Wednesday, March 31, 2010

Family Dynamics in The Bluest Eye

I opened The Bluest Eye determined to read it optimistically, as hard as that may be. I read searching for signs of family dynamics that worked and reasons why they didn’t. The families we read about in The Bluest Eye are far from desirable, but they are real and familiar in some ways and not totally dysfunctional. As Professor Bump mentions in his piece, only 5 percent of black families researched in a psychiatrists’ study were determined to be “severely dysfunctional.” (Bump, 350) While that observation may be taken to be severely naïve if anything—at least that’s something. Similarly, I liked Professor Bump’s observations about the complaint that some African American writers, “Toni Morrison among them—have betrayed the black family by failing to shoulder responsibility for restoring it to an image of wholeness and unity.” (Bump, 350) I think it’s important that Toni Morrison and other writer’s “report” families the way they want to.
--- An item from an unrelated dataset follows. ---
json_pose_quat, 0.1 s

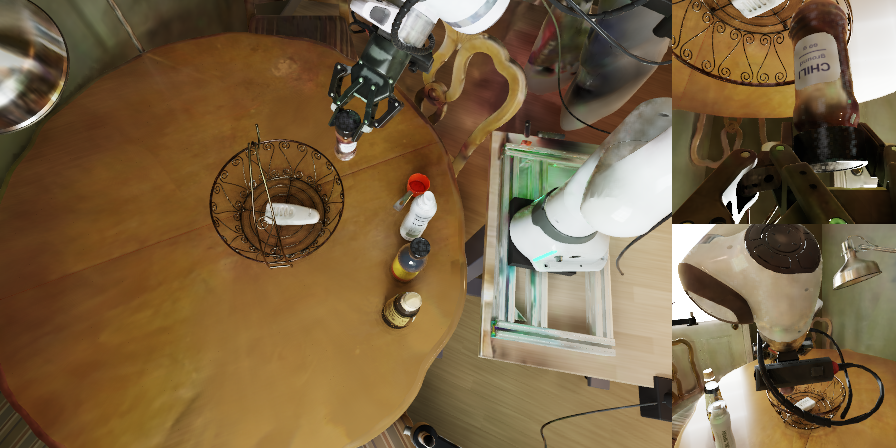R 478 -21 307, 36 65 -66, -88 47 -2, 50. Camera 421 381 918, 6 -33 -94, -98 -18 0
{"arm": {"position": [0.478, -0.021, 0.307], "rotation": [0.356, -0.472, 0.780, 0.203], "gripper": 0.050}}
It’s honest, if not in the sense that it’s literally true but from the idea that these families are somewhere within these writers, within their communities, their consciousness. (After all, The Bluest Eye, is set in Toni Morrison’s childhood hometown as it says on the back of the book.) As she says within the first few lines of the book, “Here is the family.” (Morrison, 5) There’s no use in glamorizing something to make any of us feel better. Families aren’t perfect; they aren’t all “optimal.” (Bump, 350) Here they are.

Not all families are like this, but that doesn't mean they're all bad.
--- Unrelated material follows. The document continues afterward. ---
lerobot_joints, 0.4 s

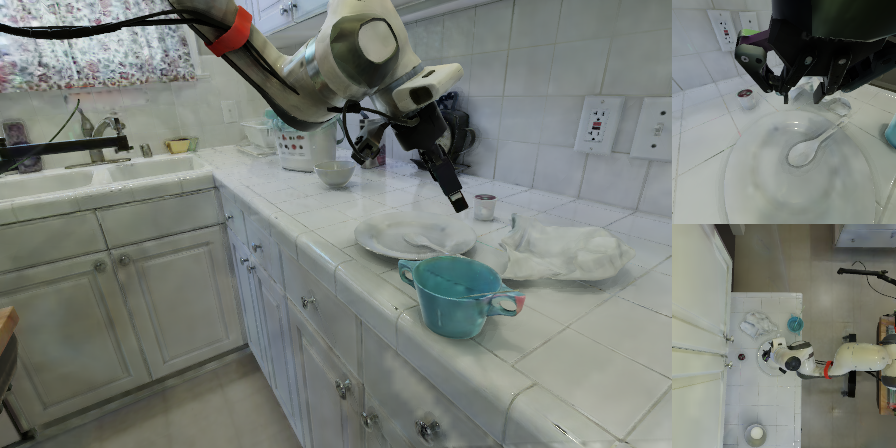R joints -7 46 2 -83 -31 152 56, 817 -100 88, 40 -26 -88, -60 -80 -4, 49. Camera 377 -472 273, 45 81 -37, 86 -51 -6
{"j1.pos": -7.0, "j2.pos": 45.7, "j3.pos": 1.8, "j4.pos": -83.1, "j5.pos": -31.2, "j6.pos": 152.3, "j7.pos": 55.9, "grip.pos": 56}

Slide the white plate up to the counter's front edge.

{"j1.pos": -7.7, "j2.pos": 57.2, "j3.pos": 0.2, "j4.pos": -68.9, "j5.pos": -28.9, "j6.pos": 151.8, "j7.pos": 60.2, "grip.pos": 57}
So what about the opening section? I took it to mean that there are all sorts of layers to a family. Each family has the potential to be any variant of these stories. There’s the Dick and Jane variety, perfect, clean and meant to bring up children positively (after all, the books were meant to teach children to read). The next extreme is the space-less, hurried, messy and overwhelming case of a family, without structure, without a true consideration for others. I took one look at that representation of a “family” and decided that I didn’t want to take the time to go through it or pay it any attention. Finally, there’s something in between. Like I said before, any of these forms can become the next. The ingredients are all there to build the “ideal” family, but just as quickly everything can be taken away and the overwhelming blob of a family can take its place. I first took this passage to mean that families are irredeemable, dysfunctional—that no sort of ideal Dick and Jane family exists. But I think there’s more to it. Morrison could’ve shown the two extremes and created a direct contrast, but she did not. She included something in between.

While Morrison’s pictures of family life in Lorain, Ohio are grim, there’s plenty of good, plenty of bad and a lot of in between. There is obvious value placed on the family. When Claudia talks about the fear some people have of being placed “outdoors,” or kicked out, the thought of placing your own kin outside of the house is “criminal.” (Morrison, 17) Similarly, the threats and fighting—while terrible—are largely hollow and probably just serve as a response to their undesirable conditions, not some true hatred of their family members. The book even talks about Mrs. Breedlove’s need for arguing and illustrates an example that shows that it is not so terrible. During a particularly intense fight between Cholly and Mrs. Breedlove—which appears to be a typical occurrence—their son shouts, “Kill him!” after which Mrs. Breedlove yells back, “Cut out that noise, boy!” (Morrison, 44) Of course this is not a desirable family situation, but is not one that is hopeless. I understand that it’s dangerous to take the position that these families are normal or redeemable in this book, especially because we know something terrible that is going to happen, but I think Ms. Morrison wants us to feel the same way. Endearing qualities of Claudia’s mother are found throughout the book—Claudia loving her singing, her mother taking care of her when she’s sick, and feeling genuinely sorry when she misunderstood the girls for helping Pecola outside. Similarly, clues point to the reasons behind the families’ troubles: poverty takes the forefront, certainly, while a general understanding of love and the man’s role (Claudia thinking that a man leaving is a necessary part of the love cycle, for example) differently than what we’re used to allow us to better understand the family dynamics in The Bluest Eye.

While Claudia's mother is not an ideal mother figure, I know she still loves her children.